Robert’s Threshold income is more than £110,000 and his Adjusted income is more than £150,000. His annual allowance is tapered for the 2019/20 year.
 
Robert's Tapered annual allowance position
 
Tapered annual allowance = £21,186*
In excess of annual allowance = £21,263 (£42,449 – £21,186)
Annual allowance tax charge at marginal rate = £8,505.20 (40% rate assumed)
 
*Taper = £187,629 – £150,000 = £37,629 ÷ 2 = £18,814 (rounded down)

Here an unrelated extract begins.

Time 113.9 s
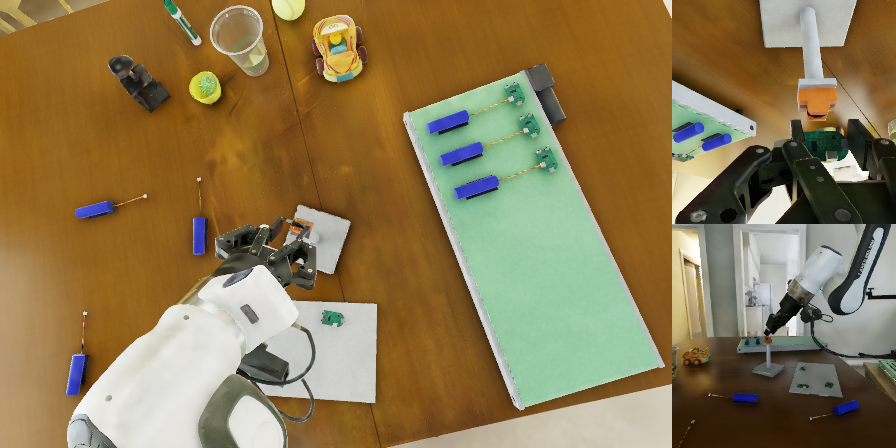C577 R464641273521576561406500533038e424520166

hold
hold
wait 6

Standard annual allowance £40,000 – £18,814 = tapered annual allowance £21,186

 

Example 2: Susan

Susan is a higher earner who exceeds the standard annual allowance in the 2020/21 year.
 
Gross Annual Salary in 2020/2021 = £130,000
Less Employee Pension Contributions = £14,800 (11.4%)
Plus taxable income from property = £30,000
Threshold Income 2020/21 = £145,800
 
Susan’s Threshold income is less than £200,000. Her annual allowance will not be tapered in 2020/21. Susan’s pension savings will be measured against the standard annual allowance of £40,000.
 
Susan's annual allowance position
 
Pension savings in 2020/21 = £71,837
Standard annual allowance = £40,000
Pension savings in excess of annual allowance = £31,837
Annual allowance tax charge at marginal rate  = £14,327 (45% rate assumed)
 

Annual allowance examples – assumptions

We have made no allowance for any carry forward in these examples. In working out the pension savings in the year we have assumed:

  • inflation adjustment of zero
  • the members have no final salary benefits in the LGPS, and
  • the members are not paying any additional contributions.